At the same time, Krishnan stressed that uncertainty is an unavoidable part of investing and historically periods of maximum uncertainty have often created attractive entry points for long-term investors.
On whether this is an appropriate time to invest, Krishnan maintained that the case for investing remains strong for those with a long-term horizon.
He said investors often lose more by waiting for certainty than by enduring volatility. “Markets do not wait for clarity. By the time uncertainty disappears, a significant part of the opportunity is often already behind us,” he said. He also pointed to systematic investment plans (SIPs) as a major structural force supporting Indian equities.
Historically, Indian markets were highly dependent on foreign flows, which amplified volatility. Today, a rising pool of domestic savings has made markets more resilient.
While SIP inflows cannot eliminate corrections during global shocks, they can cushion declines and support faster recoveries by maintaining liquidity.
India’s outperformance backed by domestic fundamentals
Krishnan said India’s relative strength should not be viewed as a consequence of weakness elsewhere but as a result of stronger domestic fundamentals.
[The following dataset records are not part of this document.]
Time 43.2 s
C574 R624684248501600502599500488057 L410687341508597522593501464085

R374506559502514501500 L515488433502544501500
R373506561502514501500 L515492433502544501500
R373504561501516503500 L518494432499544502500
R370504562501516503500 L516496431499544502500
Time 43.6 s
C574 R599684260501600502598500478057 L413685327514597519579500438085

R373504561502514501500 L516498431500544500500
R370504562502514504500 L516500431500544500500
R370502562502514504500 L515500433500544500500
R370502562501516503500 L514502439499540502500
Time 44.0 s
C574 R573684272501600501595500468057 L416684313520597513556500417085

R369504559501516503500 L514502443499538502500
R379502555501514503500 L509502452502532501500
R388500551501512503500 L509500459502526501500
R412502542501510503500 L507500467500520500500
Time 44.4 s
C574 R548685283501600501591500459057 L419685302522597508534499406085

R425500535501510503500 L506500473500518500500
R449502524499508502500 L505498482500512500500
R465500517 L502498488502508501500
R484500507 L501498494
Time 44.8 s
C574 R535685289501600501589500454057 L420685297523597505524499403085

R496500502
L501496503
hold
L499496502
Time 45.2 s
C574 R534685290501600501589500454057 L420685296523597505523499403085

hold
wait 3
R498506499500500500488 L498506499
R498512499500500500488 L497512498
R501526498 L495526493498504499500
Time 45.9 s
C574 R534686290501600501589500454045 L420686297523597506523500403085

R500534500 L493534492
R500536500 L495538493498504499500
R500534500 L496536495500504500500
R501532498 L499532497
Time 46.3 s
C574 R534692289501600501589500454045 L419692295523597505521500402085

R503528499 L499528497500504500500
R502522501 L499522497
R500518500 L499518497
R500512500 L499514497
Consumption, infrastructure investment, manufacturing growth and a deepening financial ecosystem are increasingly driving growth and reducing dependence on external demand.
He also highlighted healthier corporate balance sheets, a stronger banking system and rising household participation in financial assets. “Over the medium term, investors are likely to reward economies that combine policy stability, domestic demand and long-term growth visibility. India remains well placed to benefit from these structural trends,” he added.